For-profit CCPs have incentives that are misaligned with financial stability. Since the demutualization trend in 1990s, many CCPs have operated as for-profit publicly listed financial firms. These include the Chicago Mercantile Exchange (CME) in the U.S. and Eurex Clearing in Europe. There are public debates as to whether these CCPs have enough capital to align incentives appropriately (see, e.g., Bignon and Vuillemey, 2018; Giancarlo and Tuckman, 2018). Furthermore, clearing members with exposures to CCPs have called for them to hold more capital, arguing that CCPs are not adequately incentivized to manage risk (see, e.g., Financial Times, 2014).
This paper investigates CCP capital and incentives. In particular, it explains how profit maximization and limited liability give rise to incentives for CCPs that are misaligned from the viewpoint of a benevolent social planner. The paper further shows how optimal capital requirements might be designed to correct the misaligned incentives. Finally, it provides new empirical evidence that more CCP capital leads to more prudent risk management.
The model has three types of agent: risk-averse protection buyers, risk-neutral protection sellers, and a risk-neutral for-profit CCP. Each risk-averse buyer is endowed with a unit of a risky asset, such as a bond. To hedge the risk, buyers purchase insurance from sellers via a derivatives contract, such as a credit default swap (CDS), that is cleared by the CCP (Biais, Heider, and Ho- erova, 2012, 2016). Buyers and sellers are clearing members of the CCP. They trade only when there are utility gains from trading net of clearing costs. The total welfare surplus is equal to the CCP's expected utility plus the traders' utility gains from trading.
Sellers have heterogeneous capacities to reduce their losses in the bad state when the risky asset suffers a negative shock (Perez Saiz, Fontaine, and Slive, 2013). While the distribution of the loss-reduction capacity is common knowledge, the CCP does not observe individual sellers' loss-reduction capacities. As a result, the CCP sets a uniform collateral requirement, i.e., an initial margin requirement, for all sellers. In practice, CCPs generally seek to overcome the asymmetric information problem by (i) setting relatively strict membership requirements and (ii) charging credit add-ons to reflect the creditworthiness of clearing members. Although such measures may reduce the asymmetry of information between CCPs and members, they are not perfect. As the recent Nasdaq Clearing episode shows, CCPs can substantially misjudge the creditworthiness of their clearing members.
A seller defaults strategically when his out-of-the-money position, net of his loss reduction, is larger than the collateral he has posted. In other words, a seller’s loss-reduction capacity determines his creditworthiness as a counterparty.
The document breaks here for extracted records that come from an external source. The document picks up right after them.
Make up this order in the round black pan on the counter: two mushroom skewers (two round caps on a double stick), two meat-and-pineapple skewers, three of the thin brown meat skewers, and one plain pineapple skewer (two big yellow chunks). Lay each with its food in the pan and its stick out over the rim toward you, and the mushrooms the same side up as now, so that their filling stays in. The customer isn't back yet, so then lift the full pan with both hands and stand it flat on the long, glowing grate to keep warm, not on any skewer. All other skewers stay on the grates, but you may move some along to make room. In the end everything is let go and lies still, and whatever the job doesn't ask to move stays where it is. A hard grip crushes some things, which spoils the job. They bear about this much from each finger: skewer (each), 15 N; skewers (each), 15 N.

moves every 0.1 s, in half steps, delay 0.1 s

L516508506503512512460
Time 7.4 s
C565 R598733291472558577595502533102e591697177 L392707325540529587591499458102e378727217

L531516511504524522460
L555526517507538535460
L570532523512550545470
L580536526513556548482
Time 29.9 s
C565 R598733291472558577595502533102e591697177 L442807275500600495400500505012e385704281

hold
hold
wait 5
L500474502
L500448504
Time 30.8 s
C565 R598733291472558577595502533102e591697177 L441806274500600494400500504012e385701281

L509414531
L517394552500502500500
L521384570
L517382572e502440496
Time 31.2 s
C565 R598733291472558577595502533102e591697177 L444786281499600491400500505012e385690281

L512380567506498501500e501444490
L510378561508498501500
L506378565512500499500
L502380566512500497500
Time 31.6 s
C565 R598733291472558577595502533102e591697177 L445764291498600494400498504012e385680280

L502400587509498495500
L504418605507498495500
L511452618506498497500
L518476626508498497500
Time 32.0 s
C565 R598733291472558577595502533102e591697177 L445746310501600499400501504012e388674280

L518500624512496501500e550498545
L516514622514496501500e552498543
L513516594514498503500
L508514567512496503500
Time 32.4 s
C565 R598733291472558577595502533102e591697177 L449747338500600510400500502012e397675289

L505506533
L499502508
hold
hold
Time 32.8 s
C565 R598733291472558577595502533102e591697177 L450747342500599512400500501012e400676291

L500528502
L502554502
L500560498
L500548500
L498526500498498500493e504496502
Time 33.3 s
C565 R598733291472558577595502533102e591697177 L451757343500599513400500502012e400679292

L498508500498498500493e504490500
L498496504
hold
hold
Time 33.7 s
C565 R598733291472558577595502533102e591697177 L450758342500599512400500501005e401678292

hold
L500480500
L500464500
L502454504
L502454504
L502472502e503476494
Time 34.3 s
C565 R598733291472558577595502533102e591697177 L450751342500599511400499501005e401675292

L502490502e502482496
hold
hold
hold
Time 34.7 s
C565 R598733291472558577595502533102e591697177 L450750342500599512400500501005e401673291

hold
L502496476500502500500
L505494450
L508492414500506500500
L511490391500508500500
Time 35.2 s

The for-profit CCP in the model has three important characteristics. First, it always has a matched book and is not directly exposed to market risk (Cox and Steigerwald, 2017). Instead, it is exposed to counterparty credit risk because it needs to cover the losses when some traders default. Second, the CCP relies on a so-called default waterfall to mutualize counterparty credit risk (Duffie, 2015). In case of defaults, the waterfall specifies different layers of prefunded resources contributed by the defaulting traders, the CCP and the non-defaulting traders. Without capital regulation, as is currently the case, the CCP chooses how much capital to contribute to the default waterfall, which is often called skin-in-the-game. Third, the CCP’s profit comes solely from fees that are set exogenously per unit of cleared contracts. The CCP’s expected utility is the volume-based fee income, minus the capital cost and the potential loss of its capital as a result of defaults by clearing members.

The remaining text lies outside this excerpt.